Kebanggaan dan teman-temannya
Arti kebanggaan dan kebanggaan serupa, tetapi mereka juga memiliki perbedaan yang signifikan. Dalam masyarakat modern, konsep "kebanggaan" digunakan sangat jarang. Hal ini diganti dengan istilah serumpun: kesombongan, ambisi, kesombongan, kesombongan, cinta-diri. Dengan demikian, kita melihat bahwa dalam arti kata tidak ada yang positif. Berbeda dengan kebanggaan, memiliki warna-satunya negatif. Di antara sifat-sifat kebanggaan, kita dapat mencatat: kemunafikan, kesombongan, kemurungan, keras kepala dan kesombongan. Dan ketidakpercayaan, kurangnya kontrol, gelisah, mencari-cari kesalahan, keegoisan dan lancang. Selain itu, orang yang rentan terhadap fana dosa yang melekat sensibilitas, marah, ambisi, kecenderungan untuk dikritik, iri hati dan dendam. Anda juga dapat menghubungi sifat-sifat negatif seperti kekerasan pendirian dan kekejaman, sarkasme, penolakan terhadap norma-norma dan otoritas yang berlaku umum.
Apa adalah kebanggaan, dan kebanggaan adalah apa?
Kedua konsep mungkin memiliki arti yang berlawanan. Dan pada saat yang sama sama-sama negatif. Untuk memahami, Anda perlu tahu apa yang menyebabkan perasaan dan aspirasi tertentu:
- Arogansi, kesombongan, arogansi, kesombongan, keangkuhan - semua ini menunjukkan bahwa manusia merindukan untuk mendapatkan kekuasaan dan penghinaan bagi orang-orang yang memiliki lebih rendah status sosial.

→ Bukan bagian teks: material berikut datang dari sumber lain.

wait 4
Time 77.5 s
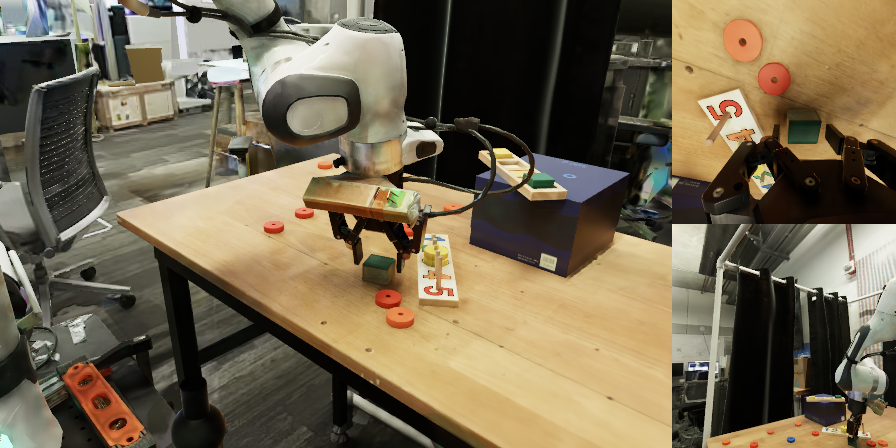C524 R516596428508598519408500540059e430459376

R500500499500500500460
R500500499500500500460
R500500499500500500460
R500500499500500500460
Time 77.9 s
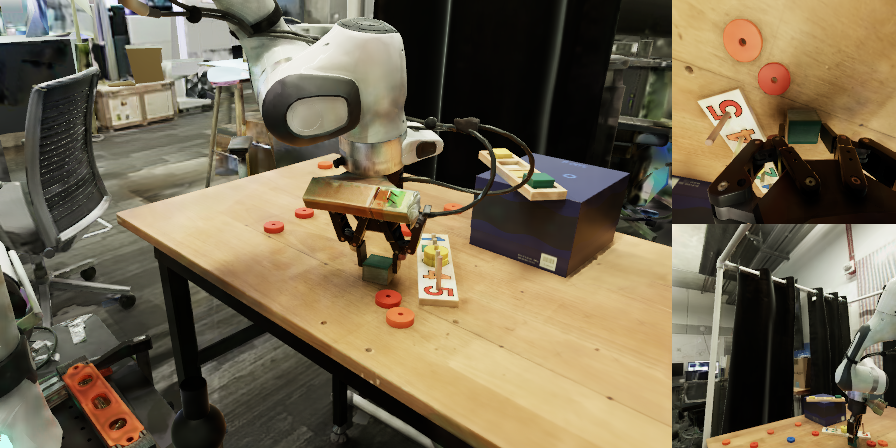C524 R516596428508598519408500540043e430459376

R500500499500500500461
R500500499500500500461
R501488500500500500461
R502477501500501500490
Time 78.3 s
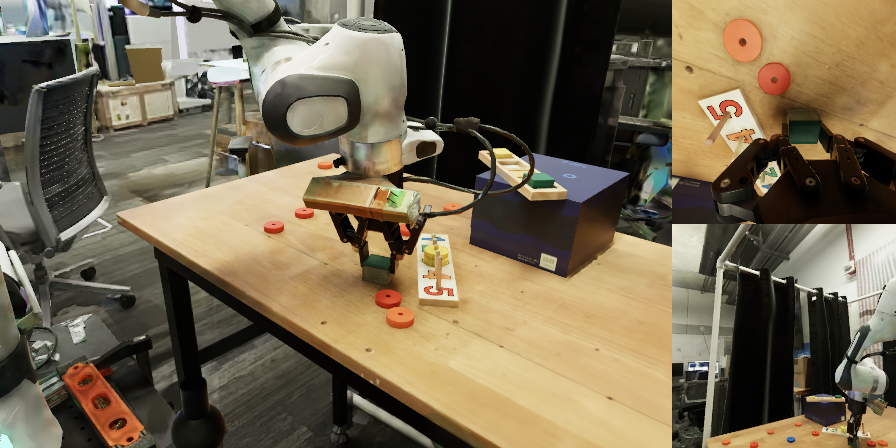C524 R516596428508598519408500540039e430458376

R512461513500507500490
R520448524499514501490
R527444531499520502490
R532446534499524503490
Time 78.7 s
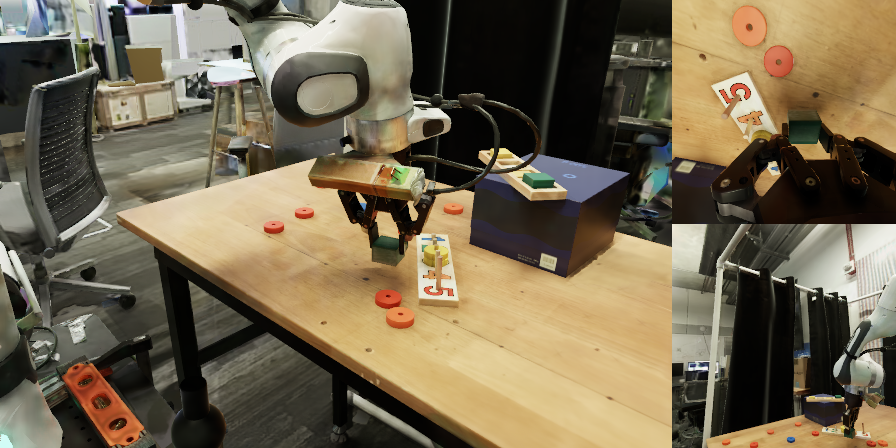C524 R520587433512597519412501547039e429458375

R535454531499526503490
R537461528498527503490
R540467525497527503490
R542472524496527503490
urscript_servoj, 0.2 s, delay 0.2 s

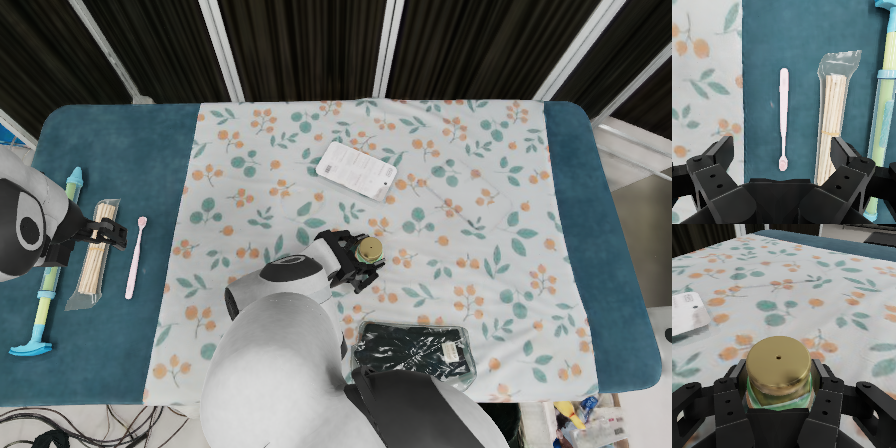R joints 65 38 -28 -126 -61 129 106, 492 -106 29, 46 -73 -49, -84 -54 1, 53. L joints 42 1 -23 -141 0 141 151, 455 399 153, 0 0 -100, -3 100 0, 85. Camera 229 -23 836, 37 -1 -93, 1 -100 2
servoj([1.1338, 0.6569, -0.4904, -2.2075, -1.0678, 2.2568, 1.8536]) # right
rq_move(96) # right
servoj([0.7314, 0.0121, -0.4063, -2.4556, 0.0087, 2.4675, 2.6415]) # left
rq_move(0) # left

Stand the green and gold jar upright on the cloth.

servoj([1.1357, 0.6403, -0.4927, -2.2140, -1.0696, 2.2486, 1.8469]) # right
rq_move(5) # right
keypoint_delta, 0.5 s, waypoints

- Ambisi dan ambisi adalah tanda-tanda bahwa seseorang berusaha untuk mencapai kemajuan yang lebih di tangga karir.
- Penghinaan, lancang, penghinaan, lancang dan egoisme menunjukkan kesiapan seseorang untuk mengejar kepentingan mereka di biaya apapun, tanpa melihat pada yang lain.